With vitamin C, there’s no chance of overdosing as any excess will be excreted out later. Doses of vitamin C higher than 5000mg can be taken, but may cause diarrhea. Mineral ascorbate and Ester-C are buffered forms of vitamin C that cause less diarrhea. And if taking antacids please remember to take your vitamin C at least four hour beforehand, as antacids inhibit absorption of this important vitamin.

However, as 10% – 20% of us fall below recommended levels of vitamin C through diet alone, you should also consider taking a high-quality supplement to top you up. Taking one 1,000mg high-quality supplement has no real downsides. In fact, it will help to reinvigorate your health and leave you feeling full of life. Vitamin C should be taken two or three times over the course of the day as it is easily excreted from the body. Keeping your levels topped up in this way will ensure that you stay fully protected.

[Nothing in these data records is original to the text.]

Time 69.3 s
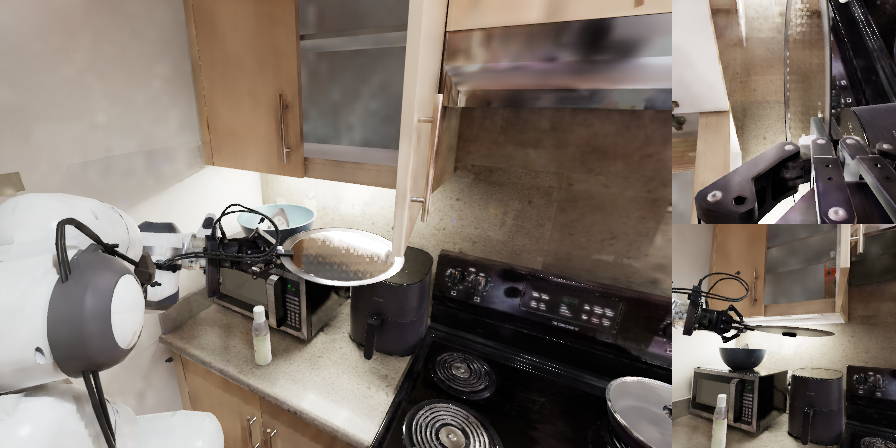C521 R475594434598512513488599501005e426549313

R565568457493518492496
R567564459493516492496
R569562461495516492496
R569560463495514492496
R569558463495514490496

Hemochromatosis happens when the body accumulates excess iron. Vitamin C can increase this accumulation, therefore people with hemochromatosis should avoid the intake of extra vitamin C. Also, people with a glucose-6-phosphate dehydrogenase (G6PD) deficiency, should not have vitamin C given to them intravenously.

Follow these simple steps and find out how optimising your vitamin C levels could help you rediscover your natural vibrancy.